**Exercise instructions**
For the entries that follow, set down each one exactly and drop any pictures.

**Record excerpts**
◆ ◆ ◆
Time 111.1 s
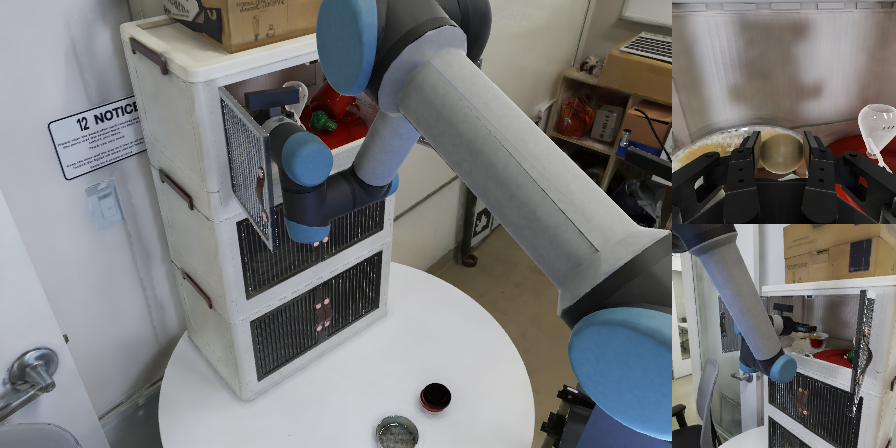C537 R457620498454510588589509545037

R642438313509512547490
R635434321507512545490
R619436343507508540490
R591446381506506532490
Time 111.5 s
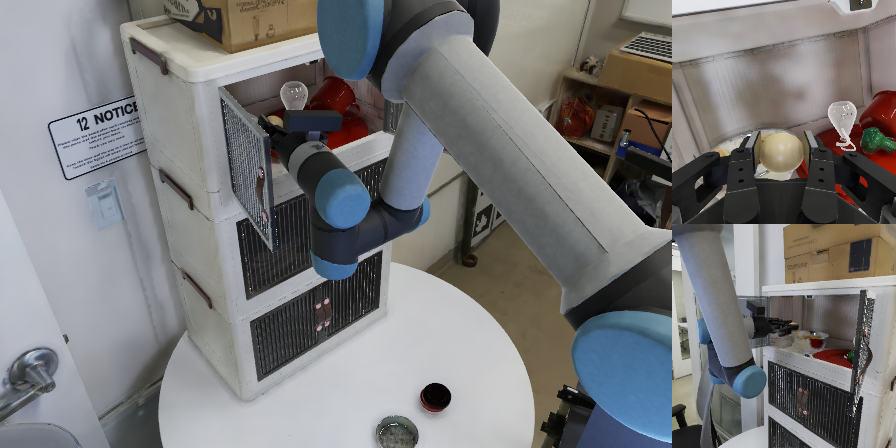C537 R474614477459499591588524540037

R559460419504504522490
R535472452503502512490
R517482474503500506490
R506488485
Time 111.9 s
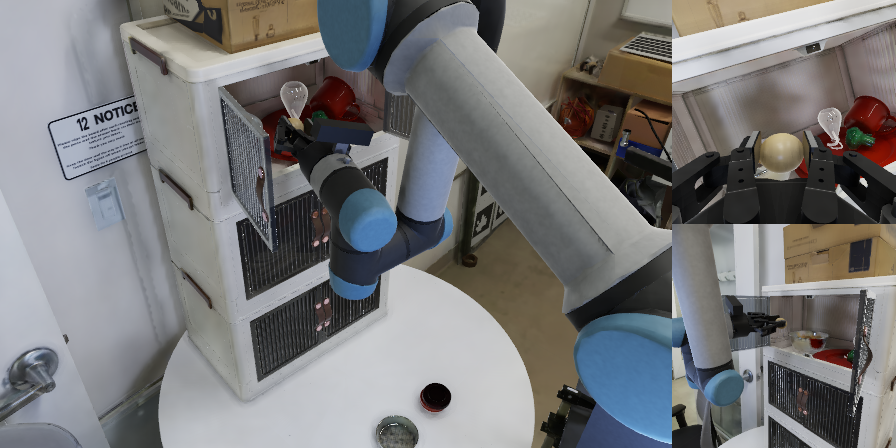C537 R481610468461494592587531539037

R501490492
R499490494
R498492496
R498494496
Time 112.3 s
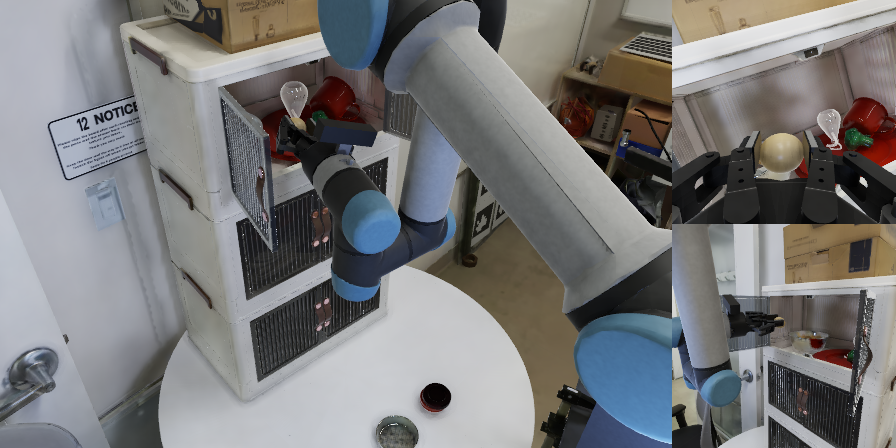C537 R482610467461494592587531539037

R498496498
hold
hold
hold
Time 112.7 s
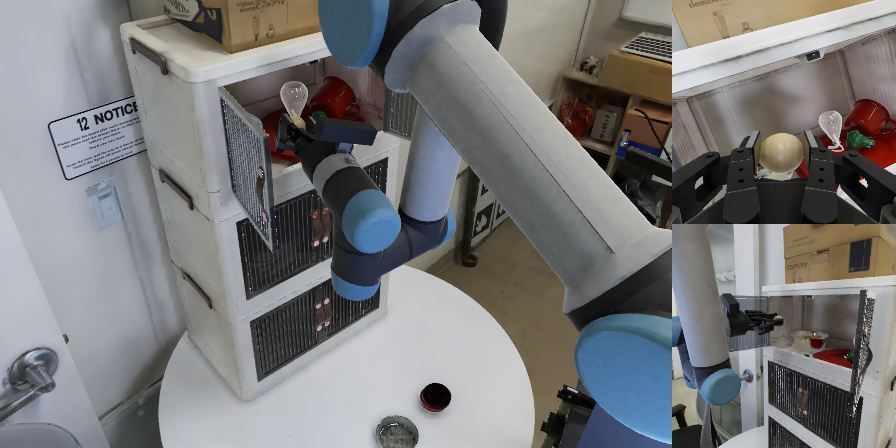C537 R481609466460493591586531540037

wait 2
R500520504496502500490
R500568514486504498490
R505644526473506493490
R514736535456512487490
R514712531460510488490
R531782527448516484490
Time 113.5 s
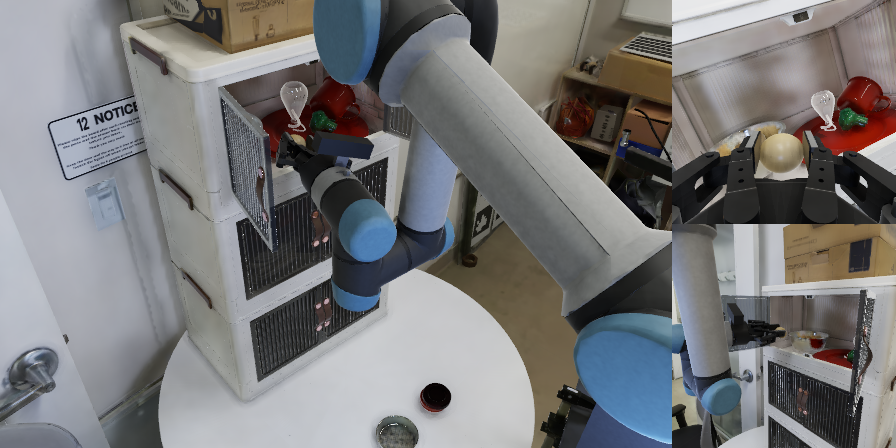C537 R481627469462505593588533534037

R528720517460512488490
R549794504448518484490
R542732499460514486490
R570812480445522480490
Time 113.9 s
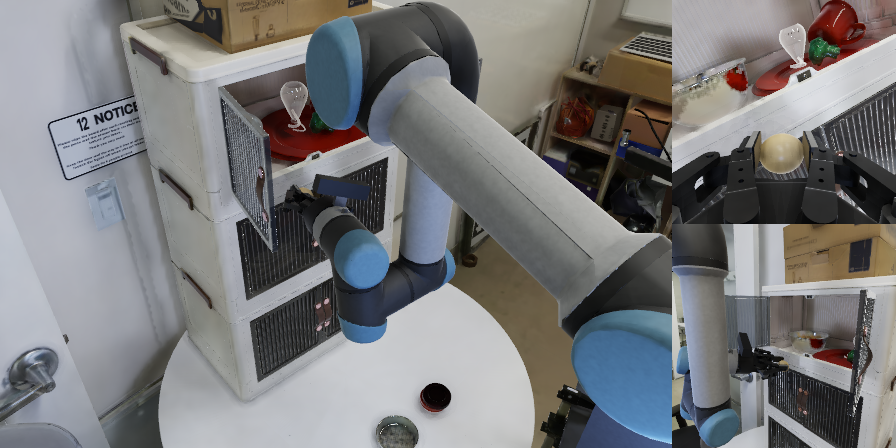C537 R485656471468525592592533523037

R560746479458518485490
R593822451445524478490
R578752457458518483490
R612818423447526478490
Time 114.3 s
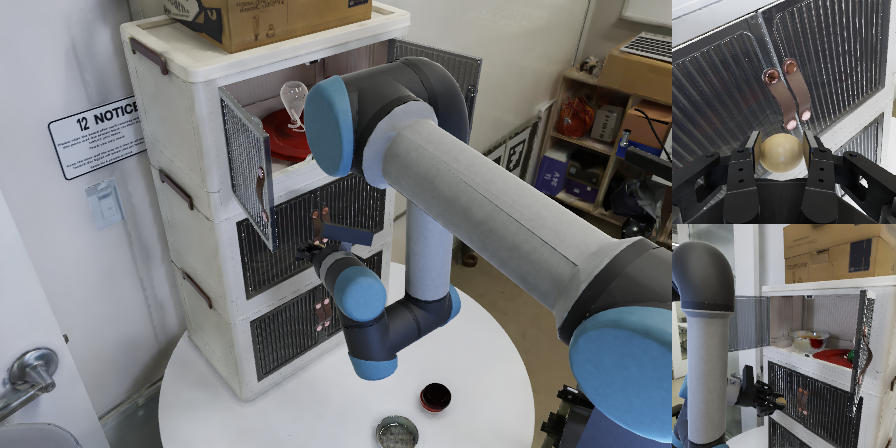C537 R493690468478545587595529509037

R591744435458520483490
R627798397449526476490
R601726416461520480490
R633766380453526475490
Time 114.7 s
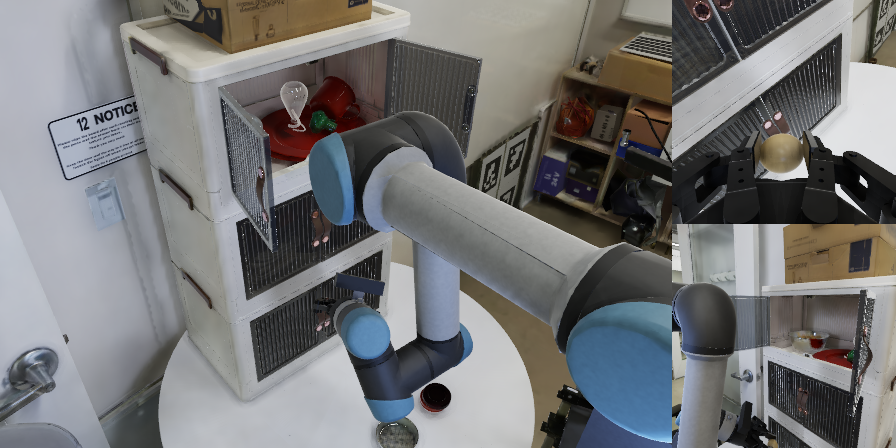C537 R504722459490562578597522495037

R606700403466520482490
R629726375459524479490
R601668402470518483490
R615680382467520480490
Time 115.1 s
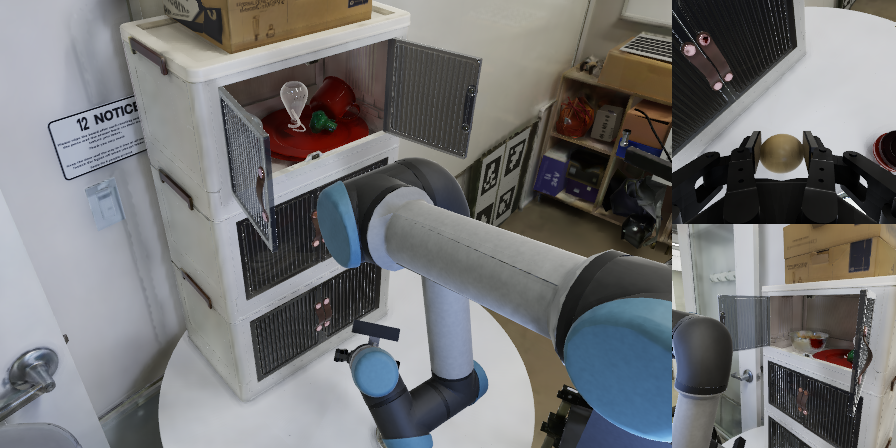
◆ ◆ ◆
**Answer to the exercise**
Time 111.1 s
C537 R457620498454510588589509545037

R642438313509512547490
R635434321507512545490
R619436343507508540490
R591446381506506532490
Time 111.5 s
C537 R474614477459499591588524540037

R559460419504504522490
R535472452503502512490
R517482474503500506490
R506488485
Time 111.9 s
C537 R481610468461494592587531539037

R501490492
R499490494
R498492496
R498494496
Time 112.3 s
C537 R482610467461494592587531539037

R498496498
hold
hold
hold
Time 112.7 s
C537 R481609466460493591586531540037

wait 2
R500520504496502500490
R500568514486504498490
R505644526473506493490
R514736535456512487490
R514712531460510488490
R531782527448516484490
Time 113.5 s
C537 R481627469462505593588533534037

R528720517460512488490
R549794504448518484490
R542732499460514486490
R570812480445522480490
Time 113.9 s
C537 R485656471468525592592533523037

R560746479458518485490
R593822451445524478490
R578752457458518483490
R612818423447526478490
Time 114.3 s
C537 R493690468478545587595529509037

R591744435458520483490
R627798397449526476490
R601726416461520480490
R633766380453526475490
Time 114.7 s
C537 R504722459490562578597522495037

R606700403466520482490
R629726375459524479490
R601668402470518483490
R615680382467520480490
Time 115.1 s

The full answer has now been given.